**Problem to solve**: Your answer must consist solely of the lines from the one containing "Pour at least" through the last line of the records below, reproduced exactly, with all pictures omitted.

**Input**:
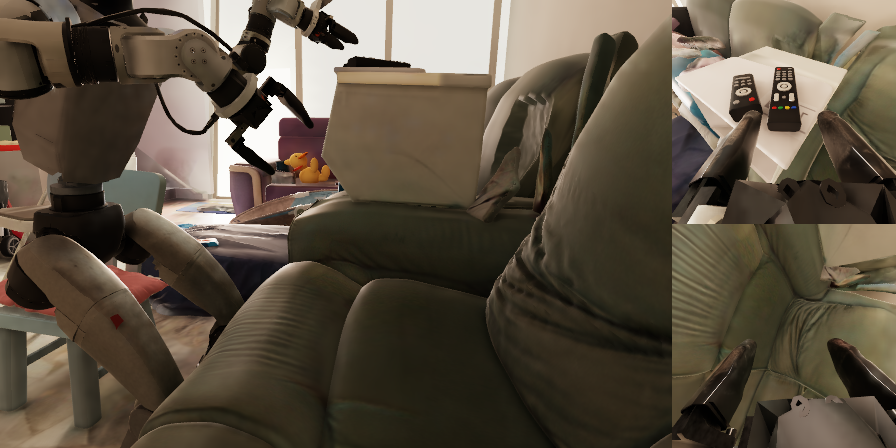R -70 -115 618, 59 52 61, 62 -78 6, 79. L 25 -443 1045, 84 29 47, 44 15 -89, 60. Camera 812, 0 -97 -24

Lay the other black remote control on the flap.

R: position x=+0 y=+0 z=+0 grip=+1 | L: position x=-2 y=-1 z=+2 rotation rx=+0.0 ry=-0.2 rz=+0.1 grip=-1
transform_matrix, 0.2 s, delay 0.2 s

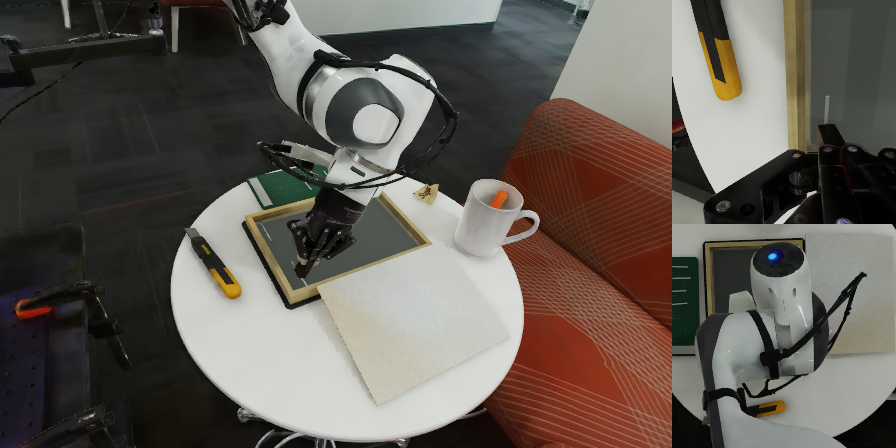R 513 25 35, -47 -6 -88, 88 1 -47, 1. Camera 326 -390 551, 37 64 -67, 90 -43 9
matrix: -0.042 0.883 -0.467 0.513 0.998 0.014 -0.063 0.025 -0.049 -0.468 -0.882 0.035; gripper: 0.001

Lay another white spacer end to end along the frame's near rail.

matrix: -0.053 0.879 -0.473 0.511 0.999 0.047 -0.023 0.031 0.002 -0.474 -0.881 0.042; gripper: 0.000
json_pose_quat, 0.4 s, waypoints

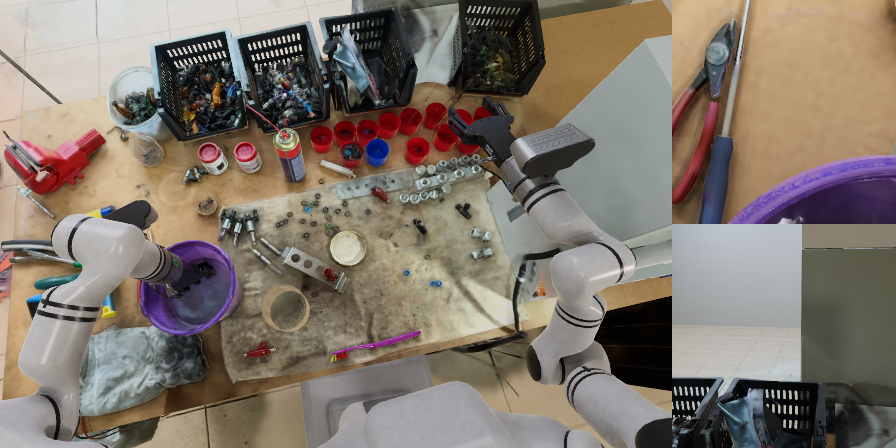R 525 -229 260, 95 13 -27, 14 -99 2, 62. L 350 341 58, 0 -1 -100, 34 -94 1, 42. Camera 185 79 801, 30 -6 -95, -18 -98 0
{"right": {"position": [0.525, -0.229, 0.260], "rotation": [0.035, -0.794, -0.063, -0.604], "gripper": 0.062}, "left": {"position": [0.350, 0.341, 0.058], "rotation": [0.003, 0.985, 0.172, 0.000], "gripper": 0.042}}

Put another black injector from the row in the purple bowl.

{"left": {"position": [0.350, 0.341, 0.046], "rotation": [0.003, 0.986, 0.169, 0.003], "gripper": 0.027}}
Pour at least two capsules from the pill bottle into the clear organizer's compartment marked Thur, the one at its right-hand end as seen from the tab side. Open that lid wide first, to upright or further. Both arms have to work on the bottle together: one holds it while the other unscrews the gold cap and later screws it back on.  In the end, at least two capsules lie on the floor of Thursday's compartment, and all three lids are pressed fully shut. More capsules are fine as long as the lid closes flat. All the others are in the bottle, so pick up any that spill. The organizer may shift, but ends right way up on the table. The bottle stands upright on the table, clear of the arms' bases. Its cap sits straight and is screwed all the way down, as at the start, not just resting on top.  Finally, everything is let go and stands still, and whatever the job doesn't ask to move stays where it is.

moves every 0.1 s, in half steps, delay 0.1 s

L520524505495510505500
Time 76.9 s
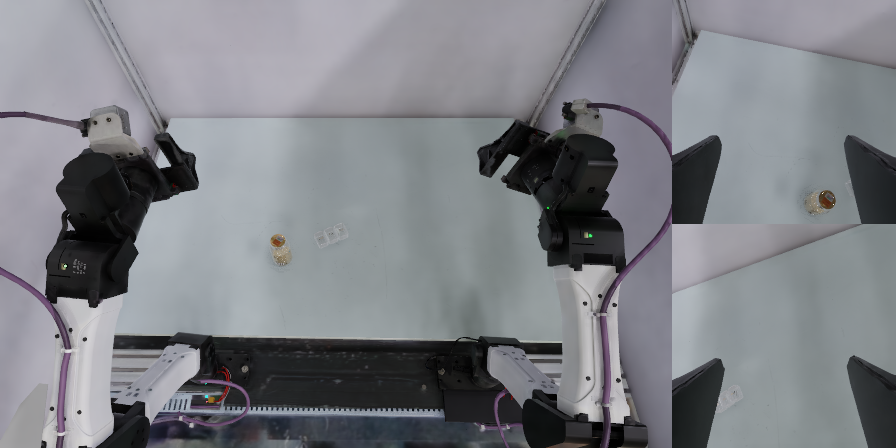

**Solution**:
Pour at least two capsules from the pill bottle into the clear organizer's compartment marked Thur, the one at its right-hand end as seen from the tab side. Open that lid wide first, to upright or further. Both arms have to work on the bottle together: one holds it while the other unscrews the gold cap and later screws it back on.  In the end, at least two capsules lie on the floor of Thursday's compartment, and all three lids are pressed fully shut. More capsules are fine as long as the lid closes flat. All the others are in the bottle, so pick up any that spill. The organizer may shift, but ends right way up on the table. The bottle stands upright on the table, clear of the arms' bases. Its cap sits straight and is screwed all the way down, as at the start, not just resting on top.  Finally, everything is let go and stands still, and whatever the job doesn't ask to move stays where it is.

moves every 0.1 s, in half steps, delay 0.1 s

L520524505495510505500
Time 76.9 s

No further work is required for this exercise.